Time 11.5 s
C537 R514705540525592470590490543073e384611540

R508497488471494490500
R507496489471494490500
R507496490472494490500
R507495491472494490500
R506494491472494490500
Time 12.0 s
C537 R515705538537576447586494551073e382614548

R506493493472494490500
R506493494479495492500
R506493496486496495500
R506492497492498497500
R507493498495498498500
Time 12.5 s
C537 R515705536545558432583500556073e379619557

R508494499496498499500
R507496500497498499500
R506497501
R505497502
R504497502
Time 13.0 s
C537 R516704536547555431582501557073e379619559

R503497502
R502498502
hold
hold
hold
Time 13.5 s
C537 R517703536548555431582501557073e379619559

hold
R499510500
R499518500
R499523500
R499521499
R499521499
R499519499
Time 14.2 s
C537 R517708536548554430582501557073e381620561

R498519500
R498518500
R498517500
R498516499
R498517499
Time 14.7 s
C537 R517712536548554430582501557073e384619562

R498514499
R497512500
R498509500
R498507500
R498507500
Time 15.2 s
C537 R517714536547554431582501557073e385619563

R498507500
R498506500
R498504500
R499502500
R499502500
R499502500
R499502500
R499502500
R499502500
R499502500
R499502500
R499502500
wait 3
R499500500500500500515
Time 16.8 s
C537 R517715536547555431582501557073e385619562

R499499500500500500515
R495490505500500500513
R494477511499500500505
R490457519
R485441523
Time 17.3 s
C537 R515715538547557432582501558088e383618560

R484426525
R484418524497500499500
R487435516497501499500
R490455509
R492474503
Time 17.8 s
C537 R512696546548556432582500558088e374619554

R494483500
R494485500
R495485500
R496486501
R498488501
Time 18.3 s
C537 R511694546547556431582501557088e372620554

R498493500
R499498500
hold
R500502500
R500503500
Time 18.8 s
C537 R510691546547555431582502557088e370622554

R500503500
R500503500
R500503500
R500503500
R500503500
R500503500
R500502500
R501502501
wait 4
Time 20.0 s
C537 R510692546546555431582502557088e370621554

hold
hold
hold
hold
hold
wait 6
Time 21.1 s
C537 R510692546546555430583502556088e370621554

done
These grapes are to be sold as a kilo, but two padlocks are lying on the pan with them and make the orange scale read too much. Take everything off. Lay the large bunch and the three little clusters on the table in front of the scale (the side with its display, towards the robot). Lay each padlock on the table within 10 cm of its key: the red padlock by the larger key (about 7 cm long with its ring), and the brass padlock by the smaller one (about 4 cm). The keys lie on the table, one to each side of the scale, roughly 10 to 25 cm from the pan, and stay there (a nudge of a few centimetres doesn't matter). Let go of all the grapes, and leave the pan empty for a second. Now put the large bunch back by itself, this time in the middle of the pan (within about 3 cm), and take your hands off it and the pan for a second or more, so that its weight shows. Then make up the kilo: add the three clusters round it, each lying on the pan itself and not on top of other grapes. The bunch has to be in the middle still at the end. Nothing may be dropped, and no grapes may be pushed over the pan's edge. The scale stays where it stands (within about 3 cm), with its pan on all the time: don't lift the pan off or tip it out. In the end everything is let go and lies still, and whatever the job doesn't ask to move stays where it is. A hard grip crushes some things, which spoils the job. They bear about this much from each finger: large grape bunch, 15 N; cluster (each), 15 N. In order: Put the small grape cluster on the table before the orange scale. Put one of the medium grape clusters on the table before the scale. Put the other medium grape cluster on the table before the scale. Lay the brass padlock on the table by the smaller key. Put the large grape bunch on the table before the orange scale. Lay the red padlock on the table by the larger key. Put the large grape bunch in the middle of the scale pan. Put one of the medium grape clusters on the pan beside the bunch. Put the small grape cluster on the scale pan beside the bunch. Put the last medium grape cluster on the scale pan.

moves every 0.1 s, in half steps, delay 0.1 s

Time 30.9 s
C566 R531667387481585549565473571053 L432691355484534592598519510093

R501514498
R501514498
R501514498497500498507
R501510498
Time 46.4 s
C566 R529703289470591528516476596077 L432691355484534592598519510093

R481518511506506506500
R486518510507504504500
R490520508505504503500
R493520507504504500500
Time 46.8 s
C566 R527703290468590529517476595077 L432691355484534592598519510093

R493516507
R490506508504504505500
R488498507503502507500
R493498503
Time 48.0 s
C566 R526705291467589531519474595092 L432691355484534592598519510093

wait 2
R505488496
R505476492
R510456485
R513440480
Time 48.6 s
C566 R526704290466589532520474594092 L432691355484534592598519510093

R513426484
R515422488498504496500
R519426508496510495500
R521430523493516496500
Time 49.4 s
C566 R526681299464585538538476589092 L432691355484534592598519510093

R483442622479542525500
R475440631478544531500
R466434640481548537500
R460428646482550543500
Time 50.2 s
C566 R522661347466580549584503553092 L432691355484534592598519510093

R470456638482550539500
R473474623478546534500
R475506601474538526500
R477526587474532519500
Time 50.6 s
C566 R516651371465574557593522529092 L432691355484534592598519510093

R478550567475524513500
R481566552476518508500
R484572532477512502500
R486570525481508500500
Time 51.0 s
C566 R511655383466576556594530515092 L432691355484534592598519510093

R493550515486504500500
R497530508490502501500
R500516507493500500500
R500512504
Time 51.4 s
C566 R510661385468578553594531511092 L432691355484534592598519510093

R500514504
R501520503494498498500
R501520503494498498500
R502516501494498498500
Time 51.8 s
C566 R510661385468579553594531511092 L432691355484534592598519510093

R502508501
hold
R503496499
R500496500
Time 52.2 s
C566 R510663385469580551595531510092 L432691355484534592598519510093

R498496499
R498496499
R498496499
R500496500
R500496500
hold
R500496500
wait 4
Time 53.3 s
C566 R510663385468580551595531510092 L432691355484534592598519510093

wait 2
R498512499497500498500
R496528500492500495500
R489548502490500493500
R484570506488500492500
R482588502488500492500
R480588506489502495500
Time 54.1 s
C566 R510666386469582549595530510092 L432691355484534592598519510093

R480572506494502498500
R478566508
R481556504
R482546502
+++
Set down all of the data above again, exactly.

Time 11.5 s
C537 R514705540525592470590490543073e384611540

R508497488471494490500
R507496489471494490500
R507496490472494490500
R507495491472494490500
R506494491472494490500
Time 12.0 s
C537 R515705538537576447586494551073e382614548

R506493493472494490500
R506493494479495492500
R506493496486496495500
R506492497492498497500
R507493498495498498500
Time 12.5 s
C537 R515705536545558432583500556073e379619557

R508494499496498499500
R507496500497498499500
R506497501
R505497502
R504497502
Time 13.0 s
C537 R516704536547555431582501557073e379619559

R503497502
R502498502
hold
hold
hold
Time 13.5 s
C537 R517703536548555431582501557073e379619559

hold
R499510500
R499518500
R499523500
R499521499
R499521499
R499519499
Time 14.2 s
C537 R517708536548554430582501557073e381620561

R498519500
R498518500
R498517500
R498516499
R498517499
Time 14.7 s
C537 R517712536548554430582501557073e384619562

R498514499
R497512500
R498509500
R498507500
R498507500
Time 15.2 s
C537 R517714536547554431582501557073e385619563

R498507500
R498506500
R498504500
R499502500
R499502500
R499502500
R499502500
R499502500
R499502500
R499502500
R499502500
R499502500
wait 3
R499500500500500500515
Time 16.8 s
C537 R517715536547555431582501557073e385619562

R499499500500500500515
R495490505500500500513
R494477511499500500505
R490457519
R485441523
Time 17.3 s
C537 R515715538547557432582501558088e383618560

R484426525
R484418524497500499500
R487435516497501499500
R490455509
R492474503
Time 17.8 s
C537 R512696546548556432582500558088e374619554

R494483500
R494485500
R495485500
R496486501
R498488501
Time 18.3 s
C537 R511694546547556431582501557088e372620554

R498493500
R499498500
hold
R500502500
R500503500
Time 18.8 s
C537 R510691546547555431582502557088e370622554

R500503500
R500503500
R500503500
R500503500
R500503500
R500503500
R500502500
R501502501
wait 4
Time 20.0 s
C537 R510692546546555431582502557088e370621554

hold
hold
hold
hold
hold
wait 6
Time 21.1 s
C537 R510692546546555430583502556088e370621554

done
These grapes are to be sold as a kilo, but two padlocks are lying on the pan with them and make the orange scale read too much. Take everything off. Lay the large bunch and the three little clusters on the table in front of the scale (the side with its display, towards the robot). Lay each padlock on the table within 10 cm of its key: the red padlock by the larger key (about 7 cm long with its ring), and the brass padlock by the smaller one (about 4 cm). The keys lie on the table, one to each side of the scale, roughly 10 to 25 cm from the pan, and stay there (a nudge of a few centimetres doesn't matter). Let go of all the grapes, and leave the pan empty for a second. Now put the large bunch back by itself, this time in the middle of the pan (within about 3 cm), and take your hands off it and the pan for a second or more, so that its weight shows. Then make up the kilo: add the three clusters round it, each lying on the pan itself and not on top of other grapes. The bunch has to be in the middle still at the end. Nothing may be dropped, and no grapes may be pushed over the pan's edge. The scale stays where it stands (within about 3 cm), with its pan on all the time: don't lift the pan off or tip it out. In the end everything is let go and lies still, and whatever the job doesn't ask to move stays where it is. A hard grip crushes some things, which spoils the job. They bear about this much from each finger: large grape bunch, 15 N; cluster (each), 15 N. In order: Put the small grape cluster on the table before the orange scale. Put one of the medium grape clusters on the table before the scale. Put the other medium grape cluster on the table before the scale. Lay the brass padlock on the table by the smaller key. Put the large grape bunch on the table before the orange scale. Lay the red padlock on the table by the larger key. Put the large grape bunch in the middle of the scale pan. Put one of the medium grape clusters on the pan beside the bunch. Put the small grape cluster on the scale pan beside the bunch. Put the last medium grape cluster on the scale pan.

moves every 0.1 s, in half steps, delay 0.1 s

Time 30.9 s
C566 R531667387481585549565473571053 L432691355484534592598519510093

R501514498
R501514498
R501514498497500498507
R501510498
Time 46.4 s
C566 R529703289470591528516476596077 L432691355484534592598519510093

R481518511506506506500
R486518510507504504500
R490520508505504503500
R493520507504504500500
Time 46.8 s
C566 R527703290468590529517476595077 L432691355484534592598519510093

R493516507
R490506508504504505500
R488498507503502507500
R493498503
Time 48.0 s
C566 R526705291467589531519474595092 L432691355484534592598519510093

wait 2
R505488496
R505476492
R510456485
R513440480
Time 48.6 s
C566 R526704290466589532520474594092 L432691355484534592598519510093

R513426484
R515422488498504496500
R519426508496510495500
R521430523493516496500
Time 49.4 s
C566 R526681299464585538538476589092 L432691355484534592598519510093

R483442622479542525500
R475440631478544531500
R466434640481548537500
R460428646482550543500
Time 50.2 s
C566 R522661347466580549584503553092 L432691355484534592598519510093

R470456638482550539500
R473474623478546534500
R475506601474538526500
R477526587474532519500
Time 50.6 s
C566 R516651371465574557593522529092 L432691355484534592598519510093

R478550567475524513500
R481566552476518508500
R484572532477512502500
R486570525481508500500
Time 51.0 s
C566 R511655383466576556594530515092 L432691355484534592598519510093

R493550515486504500500
R497530508490502501500
R500516507493500500500
R500512504
Time 51.4 s
C566 R510661385468578553594531511092 L432691355484534592598519510093

R500514504
R501520503494498498500
R501520503494498498500
R502516501494498498500
Time 51.8 s
C566 R510661385468579553594531511092 L432691355484534592598519510093

R502508501
hold
R503496499
R500496500
Time 52.2 s
C566 R510663385469580551595531510092 L432691355484534592598519510093

R498496499
R498496499
R498496499
R500496500
R500496500
hold
R500496500
wait 4
Time 53.3 s
C566 R510663385468580551595531510092 L432691355484534592598519510093

wait 2
R498512499497500498500
R496528500492500495500
R489548502490500493500
R484570506488500492500
R482588502488500492500
R480588506489502495500
Time 54.1 s
C566 R510666386469582549595530510092 L432691355484534592598519510093

R480572506494502498500
R478566508
R481556504
R482546502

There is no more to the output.